Then the Dark Lord handed his new lieutenant the chief of the nine mortal rings, which the Witch-King glared at with greed, and placed it on his garmented finger. And for the first time in a long time, he smiled a dark, malicious grin.
“We march!” commanded Sauron. The Orc began to walk again, but the Easterlings waited for their master to rise, and Yakul stared at him with doubt. As he rose, the Dark Lord flung Khamul one of the nine. He placed it on his finger, mostly disappointed. Yakul walked over to Khamul, looking at his newly given ring.
“Well my lord, at least it’s something.”
Khamul furiously punched Yakul’s golden mask, making a massive dent in the side. Flung away by the strength of the impact, Yakul lay unconscious in the mud. The Easterling General mounted his steed and turned to his men.
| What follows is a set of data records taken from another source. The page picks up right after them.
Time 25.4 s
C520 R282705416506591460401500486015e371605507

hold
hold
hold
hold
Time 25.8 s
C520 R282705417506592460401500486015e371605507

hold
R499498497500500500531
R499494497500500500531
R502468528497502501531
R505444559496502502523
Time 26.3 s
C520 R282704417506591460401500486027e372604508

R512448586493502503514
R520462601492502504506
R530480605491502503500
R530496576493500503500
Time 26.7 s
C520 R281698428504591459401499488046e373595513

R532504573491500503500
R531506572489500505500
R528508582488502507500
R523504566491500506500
“Leave the worm in the dirt. We ride.”
The Assassin King crept through the construct that was Rivendell. Elf eyes were keen, but such was Zyanar’s stealth he remained undetected. His blade was at the ready, and would find its mark in Elrond’s back. He was sure of it.
He crept up a flight of stairs and along a walkway, keeping close to the wall. An Elf child came out of a door on the right, which stared at Zyanar with horror before a knife was landed through his chest. He felt no remorse or pity for the young Elf he had just slain, but just kept creeping down the walkway. The Assassin King stalked up another staircase, and found himself on a balcony. Looking around at the surroundings, he picked out the grandest building, believing Elrond would be there, and from his balcony climbed up onto the roof. Another rooftop was just next to the one he was standing on, and quickly leaping across began running upon the rooftops to the building.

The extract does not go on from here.